Le texte du J.O. conclut enfin : « il convient de rappeler, au plan des principes, que cette obligation de réserve ne saurait être conçue comme une interdiction pour tout fonctionnaire d’exercer des droits élémentaires du citoyen : liberté d’opinion et, son corollaire nécessaire dans une démocratie, liberté d’expression. Ces droits sont d’ailleurs, eux, expressément reconnus par l’article 6 de la loi n° 83-634 du 13 juillet 1983 portant droits et obligations des fonctionnaires (…) ».
De fait, la question est toujours celle-ci : quelles limites l’administration (état, collectivités territoriales) peut-elle assigner à la liberté d’expression de ses agents, garantie par la Déclaration des droits de l’homme et du citoyen ? La réponse n’est jamais claire.
Une affaire vient encore de nous le rappeler : le 19 juin 2008 était publiée dans le Figaro une tribune très critique des projets du gouvernement, signée par un groupe d’officiers (parmi lesquels semble-t-il de hauts gradés) anonymement regroupés sous le pseudonyme de Surcouf.
D’après une dépêche de l’agence Reuters du 11 juillet 2008 , l’ancien ministre de la Défense, Hervé Morin, interrogé sur d’éventuelles sanctions envers les auteurs de cette tribune, a fourni une réponse plutôt ambivalente : « Il y a un principe simple. Les militaires ont le droit d’expression depuis la dernière réforme. Mais il y a un cadre, l’obligation de loyauté et le droit (sic) de réserve. On verra les choses en fonction de ce cadre-là ». (voir ici)

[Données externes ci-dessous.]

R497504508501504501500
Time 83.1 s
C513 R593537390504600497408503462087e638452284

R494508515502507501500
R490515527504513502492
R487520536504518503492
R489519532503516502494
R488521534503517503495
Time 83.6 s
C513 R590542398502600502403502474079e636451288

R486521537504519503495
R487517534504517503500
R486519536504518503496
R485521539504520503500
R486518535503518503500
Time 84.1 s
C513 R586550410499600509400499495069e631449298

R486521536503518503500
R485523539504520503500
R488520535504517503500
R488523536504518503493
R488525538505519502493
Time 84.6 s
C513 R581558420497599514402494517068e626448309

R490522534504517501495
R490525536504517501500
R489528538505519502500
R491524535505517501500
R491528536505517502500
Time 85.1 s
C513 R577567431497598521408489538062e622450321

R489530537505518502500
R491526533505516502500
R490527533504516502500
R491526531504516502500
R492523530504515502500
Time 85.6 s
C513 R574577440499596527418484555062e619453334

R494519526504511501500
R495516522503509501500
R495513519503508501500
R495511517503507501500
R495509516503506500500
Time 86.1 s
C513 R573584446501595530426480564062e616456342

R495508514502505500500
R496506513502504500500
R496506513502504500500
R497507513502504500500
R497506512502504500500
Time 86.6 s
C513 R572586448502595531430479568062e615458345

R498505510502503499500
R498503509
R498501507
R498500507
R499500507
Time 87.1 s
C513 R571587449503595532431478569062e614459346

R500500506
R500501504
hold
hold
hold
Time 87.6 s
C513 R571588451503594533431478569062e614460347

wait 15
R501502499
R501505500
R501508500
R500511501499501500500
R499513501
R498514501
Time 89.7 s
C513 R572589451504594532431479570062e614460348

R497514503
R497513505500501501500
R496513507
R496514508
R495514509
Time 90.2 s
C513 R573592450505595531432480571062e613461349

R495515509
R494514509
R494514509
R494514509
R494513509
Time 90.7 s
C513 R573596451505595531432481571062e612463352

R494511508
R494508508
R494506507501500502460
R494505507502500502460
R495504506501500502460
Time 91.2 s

Comme on peut le constater, le ministre lui-même, concernant des fonctionnaires d’un secteur très sensible (l’armée) et haut placés dans la hiérarchie, commence par reconnaître la prééminence de la liberté d’expression.
Et dans un deuxième temps seulement, il cherche à « cadrer » ce droit fondamental, en invoquant de façon un peu aléatoire deux principes : « l’obligation de loyauté », et un autre principe qu’il nomme « droit de réserve »(sic).
L’absence de référence à un quelconque texte réglementaire précis est ici renforcée par l’approximation qu’il commet : en effet, si le « devoir de réserve » (ou « obligation de réserve ») a été souvent discuté, il n’est jamais réfléchi que comme « devoir » et non comme « droit », son intention étant clairement de protéger l’administration de la libre expression de ses agents, et non pas de protéger l’agent lui-même.
Cette confusion est parfois entendue dans le langage courant, elle n’en est pas moins un non-sens.